Edgardo Moreira es el absorbente protagonista de «El padre», de August Strindberg, con adaptación y dirección de Marcelo Velázquez, quien al frente de un poderoso elenco recrea un conflicto de fines del siglo XIX que tiene fuertes repercusiones con la actualidad, y se representa en La Carpintería, Jean Jaurés 858, los miércoles a las 20.30.
Es un drama sobre la sociedad sueca en la que Moreira es un ex capitán del ejército, en la actualidad dedicado a la investigación científica, casado con una mujer de su clase (Marcela Ferradás) y padre de una joven (Denise Gómez Rivero), mientras por allí andan una nodriza (Ana María Castel), un médico de familia (Enrique Dumont), un cuñado y pastor protestante (Luis Gasloli) y un ayudante de cámara del militar (Santiago Molina Cueli).
Velázquez hace un recorte funcional de los tres actos originales y si bien no ubica geográficamente la acción en una vivienda rural en la inmediaciones de Estocolmo -se habla de «la ciudad»- mantiene a los siete personajes y los dota de un lenguaje actual y con pequeñas irreverencias: la inclusión de un parlamento de Shylock en «El mercader de Venecia», una alusión a Caperucita Roja, un poema de Gustavo Adolfo Bécquer, pero no hace «su» versión como está en boga, cuando ciertos directores desplazan al autor clásico y creen superarlo.
El conflicto principal se establece entre el Capitán y su mujer, en apariencia por la educación de la única hija -él aboga por enviarla a casa de unos conocidos en un centro urbano para que estudie alguna carrera; ella prefiere que se quede en casa- y de ese diferendo, en el que la chica tiene poco margen de opinión, se desprenden otras cosas.
Entre ellas, que la esposa piensa que su marido está volviéndose loco, le intercepta las cartas que él envía a los libreros para conseguir material para sus investigaciones e intenta conseguir el acuerdo del médico para declararlo insano y poder disponer del manejo económico de la casa, algo que entonces la ley vedaba a las mujeres, dentro de un tejido dramático magistral que Velázquez no traiciona.
Es cierto, Strindberg fue acusado de misógino por varias de sus obras -no lo era mucho más que la idiosincrasia general de su época- pero no se puede negar su capacidad para describir ese ambiente neurótico en el que la pugna por el poder en esa familia cercada por las creencias religiosas enfrentadas a la razón produce un infierno sartreano antes de tiempo.

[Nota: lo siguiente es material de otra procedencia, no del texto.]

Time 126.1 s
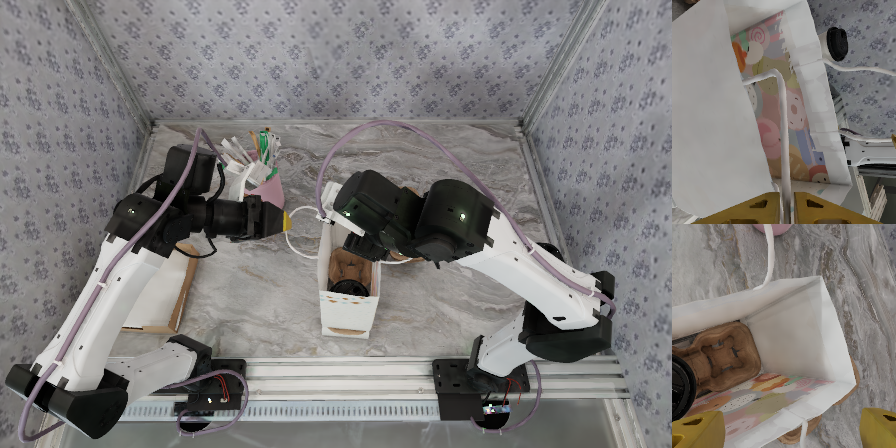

También hay que tener en cuenta la situación de esas mujeres invalidadas como ciudadanas y condenadas al resentimiento personal -la esposa-, a la actitud maternal y contempladora de la nodriza y la inevitable invalidez social de la hija, que en este caso felizmente no está destinada a un matrimonio por conveniencia.
Finalmente el hombre se recibe de loco por presión familiar y quizá por angustia existencial, echando por tierra sus trabajos científicos y obsesionándose por la filiación de su hija: no hay quien le quite de la mente que es el fruto de un engaño de su mujer ya que como en ciertas religiones sólo la maternidad sigue la línea de sangre y lo demás es incomprobable, ya que faltaba algo así como un siglo para conocer el ADN.
El gran acierto de la puesta -que cuenta con un inteligente dispositivo escénico de Ariel Vaccaro que aúna un par de pasarelas con el escritorio del Capitán- es la creación de un clima que pocas veces se da en el teatro: aparte de la presencia escénica de Moreira y el gran aporte de la talentosa Ferradás como esa mujer de controladas pasiones interiores, es conmovedor el trabajo de Castel y correctísimo el de Dumont -hijo del gran Ulises- y hasta los episódicos Gómez Rivero, Gasloli y Molina Cueli llegan al espectador con una verosimilitud poco común.